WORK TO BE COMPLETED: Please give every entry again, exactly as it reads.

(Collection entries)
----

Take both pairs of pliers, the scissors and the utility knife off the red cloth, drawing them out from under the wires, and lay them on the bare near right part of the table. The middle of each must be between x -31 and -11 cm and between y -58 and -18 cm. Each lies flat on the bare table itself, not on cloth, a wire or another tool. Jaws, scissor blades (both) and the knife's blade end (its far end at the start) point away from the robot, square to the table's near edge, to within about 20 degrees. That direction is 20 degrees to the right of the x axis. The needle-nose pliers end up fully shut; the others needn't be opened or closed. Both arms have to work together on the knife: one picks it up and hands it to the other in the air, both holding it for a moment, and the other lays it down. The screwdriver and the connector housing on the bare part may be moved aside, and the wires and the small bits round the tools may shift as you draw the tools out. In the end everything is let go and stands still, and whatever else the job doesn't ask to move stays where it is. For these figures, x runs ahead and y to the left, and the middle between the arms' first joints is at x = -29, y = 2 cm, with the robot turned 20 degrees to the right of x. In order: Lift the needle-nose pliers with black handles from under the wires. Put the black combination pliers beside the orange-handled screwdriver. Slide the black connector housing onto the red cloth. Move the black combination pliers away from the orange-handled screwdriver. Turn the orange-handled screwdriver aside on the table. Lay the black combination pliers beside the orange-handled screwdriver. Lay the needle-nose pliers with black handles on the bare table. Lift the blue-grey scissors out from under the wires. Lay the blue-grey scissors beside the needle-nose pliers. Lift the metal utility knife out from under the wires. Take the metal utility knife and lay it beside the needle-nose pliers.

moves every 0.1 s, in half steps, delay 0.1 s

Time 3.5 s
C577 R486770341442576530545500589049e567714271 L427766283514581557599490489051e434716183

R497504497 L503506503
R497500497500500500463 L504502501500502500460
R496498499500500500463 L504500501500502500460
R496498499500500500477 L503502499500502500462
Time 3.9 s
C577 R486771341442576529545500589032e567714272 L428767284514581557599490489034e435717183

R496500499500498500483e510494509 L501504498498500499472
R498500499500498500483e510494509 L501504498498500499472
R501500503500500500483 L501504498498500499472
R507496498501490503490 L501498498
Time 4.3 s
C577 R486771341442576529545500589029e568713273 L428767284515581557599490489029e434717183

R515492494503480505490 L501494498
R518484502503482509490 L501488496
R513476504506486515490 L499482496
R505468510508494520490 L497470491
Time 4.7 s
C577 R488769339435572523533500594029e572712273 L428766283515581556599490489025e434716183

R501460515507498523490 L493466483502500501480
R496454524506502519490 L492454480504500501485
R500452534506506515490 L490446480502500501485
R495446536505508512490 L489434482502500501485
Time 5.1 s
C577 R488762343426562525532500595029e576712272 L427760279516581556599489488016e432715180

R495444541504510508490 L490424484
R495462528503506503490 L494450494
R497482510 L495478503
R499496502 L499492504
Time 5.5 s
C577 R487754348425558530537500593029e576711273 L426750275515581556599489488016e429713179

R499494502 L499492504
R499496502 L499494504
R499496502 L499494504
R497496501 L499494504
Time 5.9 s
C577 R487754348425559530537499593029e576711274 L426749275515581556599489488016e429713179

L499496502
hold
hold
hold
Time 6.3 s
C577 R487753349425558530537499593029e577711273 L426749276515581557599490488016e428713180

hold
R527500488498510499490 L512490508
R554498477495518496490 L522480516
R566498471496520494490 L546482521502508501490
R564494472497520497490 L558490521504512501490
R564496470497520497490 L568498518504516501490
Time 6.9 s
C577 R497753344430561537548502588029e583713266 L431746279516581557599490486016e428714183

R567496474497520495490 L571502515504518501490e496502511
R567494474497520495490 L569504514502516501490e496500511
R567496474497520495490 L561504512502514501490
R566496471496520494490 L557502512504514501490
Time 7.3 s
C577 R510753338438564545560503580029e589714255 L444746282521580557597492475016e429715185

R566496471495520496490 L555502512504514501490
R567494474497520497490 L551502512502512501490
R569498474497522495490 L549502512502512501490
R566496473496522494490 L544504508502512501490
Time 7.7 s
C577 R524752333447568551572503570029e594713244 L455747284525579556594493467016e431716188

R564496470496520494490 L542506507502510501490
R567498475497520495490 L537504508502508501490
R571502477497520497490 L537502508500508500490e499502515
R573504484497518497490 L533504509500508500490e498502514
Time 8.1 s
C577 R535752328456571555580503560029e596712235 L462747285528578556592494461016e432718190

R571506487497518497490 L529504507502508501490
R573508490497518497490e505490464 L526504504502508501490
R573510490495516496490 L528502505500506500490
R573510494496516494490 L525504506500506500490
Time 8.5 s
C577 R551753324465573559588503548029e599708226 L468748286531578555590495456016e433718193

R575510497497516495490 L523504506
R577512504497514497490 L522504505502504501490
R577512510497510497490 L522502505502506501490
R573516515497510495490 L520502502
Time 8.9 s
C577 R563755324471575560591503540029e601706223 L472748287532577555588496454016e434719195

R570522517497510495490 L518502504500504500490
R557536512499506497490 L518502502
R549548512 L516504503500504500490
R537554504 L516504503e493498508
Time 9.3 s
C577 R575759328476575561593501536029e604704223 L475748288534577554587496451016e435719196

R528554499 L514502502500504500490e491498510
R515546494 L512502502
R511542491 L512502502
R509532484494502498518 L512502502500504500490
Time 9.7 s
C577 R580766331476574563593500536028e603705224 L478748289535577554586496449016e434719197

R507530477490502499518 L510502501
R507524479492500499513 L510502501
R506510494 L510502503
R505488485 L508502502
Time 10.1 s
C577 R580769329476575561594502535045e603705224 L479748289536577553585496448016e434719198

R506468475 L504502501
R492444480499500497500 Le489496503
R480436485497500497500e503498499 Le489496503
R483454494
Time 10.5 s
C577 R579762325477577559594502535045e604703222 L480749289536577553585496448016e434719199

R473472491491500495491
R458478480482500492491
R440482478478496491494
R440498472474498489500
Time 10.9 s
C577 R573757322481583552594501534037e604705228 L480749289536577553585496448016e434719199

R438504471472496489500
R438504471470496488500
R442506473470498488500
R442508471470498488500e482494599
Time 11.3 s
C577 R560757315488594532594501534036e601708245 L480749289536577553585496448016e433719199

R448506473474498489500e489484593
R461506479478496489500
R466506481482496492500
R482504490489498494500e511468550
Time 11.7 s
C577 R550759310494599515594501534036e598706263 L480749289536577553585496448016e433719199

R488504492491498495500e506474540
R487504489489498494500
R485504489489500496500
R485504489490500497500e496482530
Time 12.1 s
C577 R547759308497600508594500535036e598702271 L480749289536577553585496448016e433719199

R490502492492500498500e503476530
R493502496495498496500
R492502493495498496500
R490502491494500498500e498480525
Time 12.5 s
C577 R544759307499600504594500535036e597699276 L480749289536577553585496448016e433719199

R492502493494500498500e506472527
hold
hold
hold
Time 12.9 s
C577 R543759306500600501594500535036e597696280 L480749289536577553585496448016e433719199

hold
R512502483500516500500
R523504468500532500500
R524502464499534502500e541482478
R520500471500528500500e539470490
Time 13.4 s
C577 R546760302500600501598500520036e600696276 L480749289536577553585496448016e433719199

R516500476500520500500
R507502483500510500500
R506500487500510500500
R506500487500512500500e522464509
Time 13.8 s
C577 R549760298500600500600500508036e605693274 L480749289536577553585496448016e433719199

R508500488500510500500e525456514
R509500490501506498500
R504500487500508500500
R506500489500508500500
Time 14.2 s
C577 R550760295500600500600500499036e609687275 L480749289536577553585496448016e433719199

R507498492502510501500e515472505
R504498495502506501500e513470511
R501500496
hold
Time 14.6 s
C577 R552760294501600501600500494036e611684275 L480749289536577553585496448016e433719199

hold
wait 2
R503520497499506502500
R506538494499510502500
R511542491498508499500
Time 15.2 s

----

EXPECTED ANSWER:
Take both pairs of pliers, the scissors and the utility knife off the red cloth, drawing them out from under the wires, and lay them on the bare near right part of the table. The middle of each must be between x -31 and -11 cm and between y -58 and -18 cm. Each lies flat on the bare table itself, not on cloth, a wire or another tool. Jaws, scissor blades (both) and the knife's blade end (its far end at the start) point away from the robot, square to the table's near edge, to within about 20 degrees. That direction is 20 degrees to the right of the x axis. The needle-nose pliers end up fully shut; the others needn't be opened or closed. Both arms have to work together on the knife: one picks it up and hands it to the other in the air, both holding it for a moment, and the other lays it down. The screwdriver and the connector housing on the bare part may be moved aside, and the wires and the small bits round the tools may shift as you draw the tools out. In the end everything is let go and stands still, and whatever else the job doesn't ask to move stays where it is. For these figures, x runs ahead and y to the left, and the middle between the arms' first joints is at x = -29, y = 2 cm, with the robot turned 20 degrees to the right of x. In order: Lift the needle-nose pliers with black handles from under the wires. Put the black combination pliers beside the orange-handled screwdriver. Slide the black connector housing onto the red cloth. Move the black combination pliers away from the orange-handled screwdriver. Turn the orange-handled screwdriver aside on the table. Lay the black combination pliers beside the orange-handled screwdriver. Lay the needle-nose pliers with black handles on the bare table. Lift the blue-grey scissors out from under the wires. Lay the blue-grey scissors beside the needle-nose pliers. Lift the metal utility knife out from under the wires. Take the metal utility knife and lay it beside the needle-nose pliers.

moves every 0.1 s, in half steps, delay 0.1 s

Time 3.5 s
C577 R486770341442576530545500589049e567714271 L427766283514581557599490489051e434716183

R497504497 L503506503
R497500497500500500463 L504502501500502500460
R496498499500500500463 L504500501500502500460
R496498499500500500477 L503502499500502500462
Time 3.9 s
C577 R486771341442576529545500589032e567714272 L428767284514581557599490489034e435717183

R496500499500498500483e510494509 L501504498498500499472
R498500499500498500483e510494509 L501504498498500499472
R501500503500500500483 L501504498498500499472
R507496498501490503490 L501498498
Time 4.3 s
C577 R486771341442576529545500589029e568713273 L428767284515581557599490489029e434717183

R515492494503480505490 L501494498
R518484502503482509490 L501488496
R513476504506486515490 L499482496
R505468510508494520490 L497470491
Time 4.7 s
C577 R488769339435572523533500594029e572712273 L428766283515581556599490489025e434716183

R501460515507498523490 L493466483502500501480
R496454524506502519490 L492454480504500501485
R500452534506506515490 L490446480502500501485
R495446536505508512490 L489434482502500501485
Time 5.1 s
C577 R488762343426562525532500595029e576712272 L427760279516581556599489488016e432715180

R495444541504510508490 L490424484
R495462528503506503490 L494450494
R497482510 L495478503
R499496502 L499492504
Time 5.5 s
C577 R487754348425558530537500593029e576711273 L426750275515581556599489488016e429713179

R499494502 L499492504
R499496502 L499494504
R499496502 L499494504
R497496501 L499494504
Time 5.9 s
C577 R487754348425559530537499593029e576711274 L426749275515581556599489488016e429713179

L499496502
hold
hold
hold
Time 6.3 s
C577 R487753349425558530537499593029e577711273 L426749276515581557599490488016e428713180

hold
R527500488498510499490 L512490508
R554498477495518496490 L522480516
R566498471496520494490 L546482521502508501490
R564494472497520497490 L558490521504512501490
R564496470497520497490 L568498518504516501490
Time 6.9 s
C577 R497753344430561537548502588029e583713266 L431746279516581557599490486016e428714183

R567496474497520495490 L571502515504518501490e496502511
R567494474497520495490 L569504514502516501490e496500511
R567496474497520495490 L561504512502514501490
R566496471496520494490 L557502512504514501490
Time 7.3 s
C577 R510753338438564545560503580029e589714255 L444746282521580557597492475016e429715185

R566496471495520496490 L555502512504514501490
R567494474497520497490 L551502512502512501490
R569498474497522495490 L549502512502512501490
R566496473496522494490 L544504508502512501490
Time 7.7 s
C577 R524752333447568551572503570029e594713244 L455747284525579556594493467016e431716188

R564496470496520494490 L542506507502510501490
R567498475497520495490 L537504508502508501490
R571502477497520497490 L537502508500508500490e499502515
R573504484497518497490 L533504509500508500490e498502514
Time 8.1 s
C577 R535752328456571555580503560029e596712235 L462747285528578556592494461016e432718190

R571506487497518497490 L529504507502508501490
R573508490497518497490e505490464 L526504504502508501490
R573510490495516496490 L528502505500506500490
R573510494496516494490 L525504506500506500490
Time 8.5 s
C577 R551753324465573559588503548029e599708226 L468748286531578555590495456016e433718193

R575510497497516495490 L523504506
R577512504497514497490 L522504505502504501490
R577512510497510497490 L522502505502506501490
R573516515497510495490 L520502502
Time 8.9 s
C577 R563755324471575560591503540029e601706223 L472748287532577555588496454016e434719195

R570522517497510495490 L518502504500504500490
R557536512499506497490 L518502502
R549548512 L516504503500504500490
R537554504 L516504503e493498508
Time 9.3 s
C577 R575759328476575561593501536029e604704223 L475748288534577554587496451016e435719196

R528554499 L514502502500504500490e491498510
R515546494 L512502502
R511542491 L512502502
R509532484494502498518 L512502502500504500490
Time 9.7 s
C577 R580766331476574563593500536028e603705224 L478748289535577554586496449016e434719197

R507530477490502499518 L510502501
R507524479492500499513 L510502501
R506510494 L510502503
R505488485 L508502502
Time 10.1 s
C577 R580769329476575561594502535045e603705224 L479748289536577553585496448016e434719198

R506468475 L504502501
R492444480499500497500 Le489496503
R480436485497500497500e503498499 Le489496503
R483454494
Time 10.5 s
C577 R579762325477577559594502535045e604703222 L480749289536577553585496448016e434719199

R473472491491500495491
R458478480482500492491
R440482478478496491494
R440498472474498489500
Time 10.9 s
C577 R573757322481583552594501534037e604705228 L480749289536577553585496448016e434719199

R438504471472496489500
R438504471470496488500
R442506473470498488500
R442508471470498488500e482494599
Time 11.3 s
C577 R560757315488594532594501534036e601708245 L480749289536577553585496448016e433719199

R448506473474498489500e489484593
R461506479478496489500
R466506481482496492500
R482504490489498494500e511468550
Time 11.7 s
C577 R550759310494599515594501534036e598706263 L480749289536577553585496448016e433719199

R488504492491498495500e506474540
R487504489489498494500
R485504489489500496500
R485504489490500497500e496482530
Time 12.1 s
C577 R547759308497600508594500535036e598702271 L480749289536577553585496448016e433719199

R490502492492500498500e503476530
R493502496495498496500
R492502493495498496500
R490502491494500498500e498480525
Time 12.5 s
C577 R544759307499600504594500535036e597699276 L480749289536577553585496448016e433719199

R492502493494500498500e506472527
hold
hold
hold
Time 12.9 s
C577 R543759306500600501594500535036e597696280 L480749289536577553585496448016e433719199

hold
R512502483500516500500
R523504468500532500500
R524502464499534502500e541482478
R520500471500528500500e539470490
Time 13.4 s
C577 R546760302500600501598500520036e600696276 L480749289536577553585496448016e433719199

R516500476500520500500
R507502483500510500500
R506500487500510500500
R506500487500512500500e522464509
Time 13.8 s
C577 R549760298500600500600500508036e605693274 L480749289536577553585496448016e433719199

R508500488500510500500e525456514
R509500490501506498500
R504500487500508500500
R506500489500508500500
Time 14.2 s
C577 R550760295500600500600500499036e609687275 L480749289536577553585496448016e433719199

R507498492502510501500e515472505
R504498495502506501500e513470511
R501500496
hold
Time 14.6 s
C577 R552760294501600501600500494036e611684275 L480749289536577553585496448016e433719199

hold
wait 2
R503520497499506502500
R506538494499510502500
R511542491498508499500
Time 15.2 s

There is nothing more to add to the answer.